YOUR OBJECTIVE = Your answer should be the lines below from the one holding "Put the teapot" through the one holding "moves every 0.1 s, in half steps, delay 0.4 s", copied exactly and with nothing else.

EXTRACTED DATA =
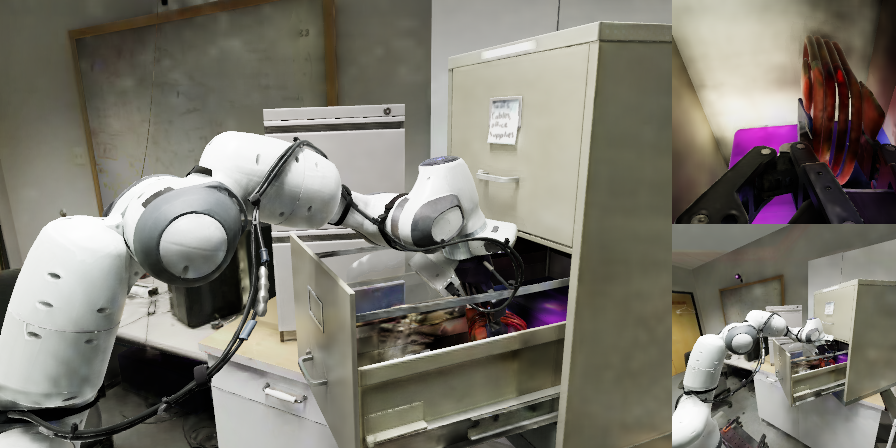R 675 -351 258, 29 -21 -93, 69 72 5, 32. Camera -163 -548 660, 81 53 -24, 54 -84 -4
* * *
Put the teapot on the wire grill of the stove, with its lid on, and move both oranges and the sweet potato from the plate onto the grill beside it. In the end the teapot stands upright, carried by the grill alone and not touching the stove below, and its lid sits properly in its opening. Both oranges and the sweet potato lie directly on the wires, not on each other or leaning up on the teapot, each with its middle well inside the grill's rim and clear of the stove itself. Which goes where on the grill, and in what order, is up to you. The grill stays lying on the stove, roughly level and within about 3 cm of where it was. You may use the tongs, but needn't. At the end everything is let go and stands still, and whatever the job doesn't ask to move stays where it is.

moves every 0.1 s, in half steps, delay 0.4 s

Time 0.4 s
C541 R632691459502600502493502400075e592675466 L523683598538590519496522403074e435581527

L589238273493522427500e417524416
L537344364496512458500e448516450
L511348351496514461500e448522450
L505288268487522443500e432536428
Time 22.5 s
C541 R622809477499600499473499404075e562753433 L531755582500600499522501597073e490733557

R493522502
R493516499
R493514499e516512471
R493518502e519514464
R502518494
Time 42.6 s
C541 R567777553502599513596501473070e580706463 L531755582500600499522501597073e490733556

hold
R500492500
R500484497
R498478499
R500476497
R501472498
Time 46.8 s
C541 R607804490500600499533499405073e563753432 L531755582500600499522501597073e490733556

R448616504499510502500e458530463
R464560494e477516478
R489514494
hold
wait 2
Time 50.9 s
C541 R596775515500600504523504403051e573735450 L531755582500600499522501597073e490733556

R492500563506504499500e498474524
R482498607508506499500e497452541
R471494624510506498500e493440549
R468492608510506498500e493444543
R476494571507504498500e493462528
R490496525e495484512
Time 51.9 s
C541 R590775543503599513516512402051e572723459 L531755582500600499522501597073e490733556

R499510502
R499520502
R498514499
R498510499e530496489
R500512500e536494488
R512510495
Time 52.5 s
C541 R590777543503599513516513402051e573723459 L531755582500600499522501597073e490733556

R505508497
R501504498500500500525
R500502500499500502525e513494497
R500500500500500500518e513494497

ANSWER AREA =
Put the teapot on the wire grill of the stove, with its lid on, and move both oranges and the sweet potato from the plate onto the grill beside it. In the end the teapot stands upright, carried by the grill alone and not touching the stove below, and its lid sits properly in its opening. Both oranges and the sweet potato lie directly on the wires, not on each other or leaning up on the teapot, each with its middle well inside the grill's rim and clear of the stove itself. Which goes where on the grill, and in what order, is up to you. The grill stays lying on the stove, roughly level and within about 3 cm of where it was. You may use the tongs, but needn't. At the end everything is let go and stands still, and whatever the job doesn't ask to move stays where it is.

moves every 0.1 s, in half steps, delay 0.4 s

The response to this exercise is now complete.